Song Zihan, Hwang Gyo-Yeob, Zhang Xin, Huang Shan, Park Byung-Kwon
Dong-A University, Busan, 49315, Republic of Korea.
Sci Rep. 2025 Jan 10;15(1):1608. doi: 10.1038/s41598-025-85715-7.
The exponential growth of scientific articles has presented challenges in information organization and extraction. Automation is urgently needed to streamline literature reviews and enhance insight extraction. We explore the potential of Large Language Models (LLMs) in key-insights extraction from scientific articles, including OpenAI's GPT-4.0, MistralAI's Mixtral 8 × 7B, 01AI's Yi, and InternLM's InternLM2. We have developed an article-level key-insight extraction system based on LLMs, calling it ArticleLLM. After evaluating the LLMs against manual benchmarks, we have enhanced their performance through fine-tuning. We propose a multi-actor LLM approach, merging the strengths of multiple fine-tuned LLMs to improve overall key-insight extraction performance. This work demonstrates not only the feasibility of LLMs in key-insight extraction, but also the effectiveness of cooperation of multiple fine-tuned LLMs, leading to efficient academic literature survey and knowledge discovery.

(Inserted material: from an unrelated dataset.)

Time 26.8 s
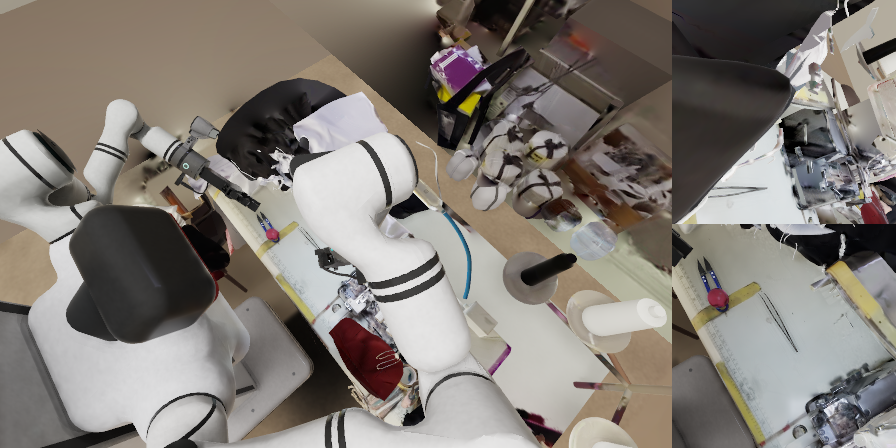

科学文章的指数级增长给信息组织和提取带来了挑战。迫切需要自动化来简化文献综述并增强见解提取。我们探索了大语言模型(LLMs)在从科学文章中提取关键见解方面的潜力,包括OpenAI的GPT - 4.0、MistralAI的Mixtral 8×7B、01AI的Yi和澜舟科技的InternLM2。我们基于大语言模型开发了一个文章级关键见解提取系统,将其命名为ArticleLLM。在根据人工基准评估大语言模型后,我们通过微调提高了它们的性能。我们提出了一种多模型大语言模型方法,融合多个微调大语言模型的优势以提高整体关键见解提取性能。这项工作不仅证明了大语言模型在关键见解提取方面的可行性,还证明了多个微调大语言模型合作的有效性,从而实现高效的学术文献调研和知识发现。